Singela amizade
Dona flor do beirado
Um feliz encontro
Estava uma linda e temperada manhã de sábado, tenuemente iluminada por um por do sol de Outono, em Sintra. Um grupo de meninos havia-se inscrito para um roteiro cultural sobre um escritor importante, que tinha um nome muito esquisito – Hans Christian Anderson.
O grupo, acompanhado por professores e por um guia, partiu do Palácio Valenças em direcção ao lugar de Santa Maria, construído entre rochas e verdura. É neste local que existe a casa de um tal senhor chamado José O’Neill, onde o ilustre escritor ficara hospedado durante a sua permanência em Sintra.
Quando o grupo percorria a rua em direcção à citada casa, para ver e confirmar a existência de uma placa que recorda o acontecimento, um jovem ouviu uma linda flor silvestre, que vivia num beirado, a cumprimentar alegremente quem passava:
- Bom dia, meninos e meninas…
Aquilo despertou-lhe curiosidade e resolveu prestar mais atenção. Admirado, verificava que nenhum menino respondia à flor, mas ela, desconsiderando a indiferença, insistia:
- Muito bom dia…
Após tanta insistência, um menino, que vim a saber chamar-se Filipe, indignado por ver o desprezo que davam à flor, respondeu cortesmente, enquanto contemplava a sua beleza:
- Muito bom dia, D. Flor… - Sentiu de imediato uma grande alegria inundar-lhe o coração. Caminhava sensivelmente a meio do grupo que se alongava rua acima. A sua conversa com D. Flor provocou alguma perturbação aos viajantes que, olhando para trás na expectativa de compreenderem o motivo do seu súbito desacelerar de passo, não se aperceberam de ter ignorado uma saudação tão singela…!
D. Flor do Beirado, elegantemente vestida e adornada, todos os dias cumprimentava quem passava, sem que alguém tivesse tido a delicadeza de lhe retribuir o cumprimento. Sentia, angustia, os dias passarem. Estava no auge do seu esplendor e não havia alma que se dignasse a olhar para ela! Tinha feito tanto sacrifício para atingir a beleza que evidenciava! Viver num beirado não era o mesmo que viver num vaso, já para não falar na vida confortável que levavam as flores de jardim, com comida e bebida à discrição…
Ali a vida era mesmo difícil. Tinha apenas uns grãozinhos de poeira encravados entre duas telhas que lhe permitiam fixar as suas magras raízes e a humidade das noites de Sintra, para lhe matar a sede. Não conhecia os pais nem a sua história. Como teria ido ali parar a sementinha que lhe dera origem? O vento? Algum passarinho? Como saber, se quando tomou consciência de si, já era uma florzinha a lutar pela sobrevivência?

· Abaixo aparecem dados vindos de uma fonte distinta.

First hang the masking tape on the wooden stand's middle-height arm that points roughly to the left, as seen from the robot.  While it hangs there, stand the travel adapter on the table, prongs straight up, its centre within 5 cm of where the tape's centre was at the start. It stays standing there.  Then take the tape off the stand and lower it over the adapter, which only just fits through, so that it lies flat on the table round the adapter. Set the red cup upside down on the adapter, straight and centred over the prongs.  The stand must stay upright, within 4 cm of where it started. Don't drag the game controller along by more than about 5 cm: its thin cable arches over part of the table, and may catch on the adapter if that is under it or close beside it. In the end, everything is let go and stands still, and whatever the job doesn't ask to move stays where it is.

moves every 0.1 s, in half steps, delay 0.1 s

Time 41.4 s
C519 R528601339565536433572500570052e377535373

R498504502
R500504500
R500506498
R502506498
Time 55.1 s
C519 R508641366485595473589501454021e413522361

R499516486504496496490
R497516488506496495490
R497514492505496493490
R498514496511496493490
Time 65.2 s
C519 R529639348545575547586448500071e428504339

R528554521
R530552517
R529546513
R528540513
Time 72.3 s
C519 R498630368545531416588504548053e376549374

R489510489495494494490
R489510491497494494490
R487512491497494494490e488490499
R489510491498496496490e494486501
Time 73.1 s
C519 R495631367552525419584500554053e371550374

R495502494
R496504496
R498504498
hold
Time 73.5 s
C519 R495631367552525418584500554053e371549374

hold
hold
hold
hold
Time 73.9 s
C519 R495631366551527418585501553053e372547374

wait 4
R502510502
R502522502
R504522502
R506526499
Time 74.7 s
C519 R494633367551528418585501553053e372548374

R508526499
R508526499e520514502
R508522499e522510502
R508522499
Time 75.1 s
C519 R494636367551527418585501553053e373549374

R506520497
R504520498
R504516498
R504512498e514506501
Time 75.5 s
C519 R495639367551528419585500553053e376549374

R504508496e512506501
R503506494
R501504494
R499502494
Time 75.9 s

Agora estava feliz, alguém tinha reparado nela. Sentia que valia a pena viver. Cumprira a sua função – pensava ela -, alegrara pelo menos o coração de um menino. Estava ainda longe de conhecer a cumplicidade e a amizade que iria desabrochar entre ambos, nos dias que lhe restavam de vida…
Entretanto, o Filipe, empurrado pelos que o sucediam, teve de continuar o percurso. Mas, antes, ciciou à D. Flor que voltaria para se conhecerem, pois tinha gostado muito da sua beleza e dos seus modos humildes e carinhosos.